Se crescemos entendendo que uma “vida existe para não ser vida”, a morte tem um efeito neutralizado de impacto, porque desenvolve-se a normalização de que o que (quem) “existe para morrer é como se já estivesse morto”, pelas associações de seu corpo com o objetivo final, assim não tendo o impacto que poderia ter se fosse sobre uma vida que existisse não para ser não vida.

A ideia de “animal de produção” já tem por inerência esse efeito, porque sendo classificado como de “produção”, é estabelecida a marca de sua reificação. Sua finalidade é “produzir” tendo um fim em si mesmo, que é o seu próprio fim. Então, por condicionamento, é alimentado não para viver, mas para morrer. Independente de quais sejam as características, expressões e capacidades, o que predomina é a associação do corpo com as potencialidades de consumo.
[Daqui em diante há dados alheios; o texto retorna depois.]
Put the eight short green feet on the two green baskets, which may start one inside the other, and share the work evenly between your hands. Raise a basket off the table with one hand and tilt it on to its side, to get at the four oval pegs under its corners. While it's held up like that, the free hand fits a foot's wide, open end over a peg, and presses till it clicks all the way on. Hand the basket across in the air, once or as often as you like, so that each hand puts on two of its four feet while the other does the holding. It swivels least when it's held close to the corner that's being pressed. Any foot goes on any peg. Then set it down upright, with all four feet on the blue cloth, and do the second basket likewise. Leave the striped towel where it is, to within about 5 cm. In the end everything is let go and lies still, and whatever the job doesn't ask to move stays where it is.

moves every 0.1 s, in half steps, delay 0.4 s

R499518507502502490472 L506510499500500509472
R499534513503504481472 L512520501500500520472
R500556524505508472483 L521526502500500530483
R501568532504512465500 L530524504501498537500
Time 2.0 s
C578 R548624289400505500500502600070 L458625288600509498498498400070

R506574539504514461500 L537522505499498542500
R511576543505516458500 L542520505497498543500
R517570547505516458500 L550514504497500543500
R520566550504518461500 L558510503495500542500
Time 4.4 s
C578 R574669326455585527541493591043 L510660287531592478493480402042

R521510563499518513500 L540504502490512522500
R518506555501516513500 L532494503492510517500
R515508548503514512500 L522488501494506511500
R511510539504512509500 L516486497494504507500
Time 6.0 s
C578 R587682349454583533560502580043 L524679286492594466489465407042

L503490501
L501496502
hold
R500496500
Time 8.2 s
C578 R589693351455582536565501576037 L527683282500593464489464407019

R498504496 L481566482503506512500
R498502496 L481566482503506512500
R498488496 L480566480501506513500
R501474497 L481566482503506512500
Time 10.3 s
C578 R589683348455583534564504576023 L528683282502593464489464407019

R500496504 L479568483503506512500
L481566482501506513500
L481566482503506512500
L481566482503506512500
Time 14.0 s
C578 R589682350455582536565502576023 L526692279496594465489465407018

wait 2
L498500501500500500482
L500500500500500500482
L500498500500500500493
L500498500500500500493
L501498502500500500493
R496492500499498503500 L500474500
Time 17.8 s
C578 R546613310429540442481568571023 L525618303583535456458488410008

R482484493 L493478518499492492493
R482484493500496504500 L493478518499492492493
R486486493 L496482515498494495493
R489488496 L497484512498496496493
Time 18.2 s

Isso dificulta a percepção de que um animal não é um produto ou um meio para um fim, porque sua existência é, por comum associação, uma inexistência, ainda que possamos enxergá-los como criaturas de manifestações físicas. É algo que pode ser exemplificado por observações pouco racionalizadas de imersão no paladar – como alguém observar o gado no pasto e definir a cena como “uma plantação de churrasco”.

Essa percepção não seria possível se quem diz isso assimilasse tais animais como não produtos, abstendo-se de um histórico de sujeições alimentícias que moldam predileções, e em que mortes e alimentos são etapas instanciais e finais de um mesmo processo violento de naturalização.

Quem faz tal observação caçoísta não avalia de forma honesta a realidade que não é sua, portanto, ignora, por continuísmo, uma grande dimensão de impacto. Há nisso um estreitamento que favorece a perpetuidade de um conforto em que adota-se representações da realidade em que o fim do outro, em que não reconheço o que pode representar para ele, mas apenas para mim, é somente parte de um processo em que ele é condicionado a não ser conforme sou em não reconhecê-lo.

Jornalista e especialista em jornalismo cultural, histórico e literário (MTB: 10612/PR)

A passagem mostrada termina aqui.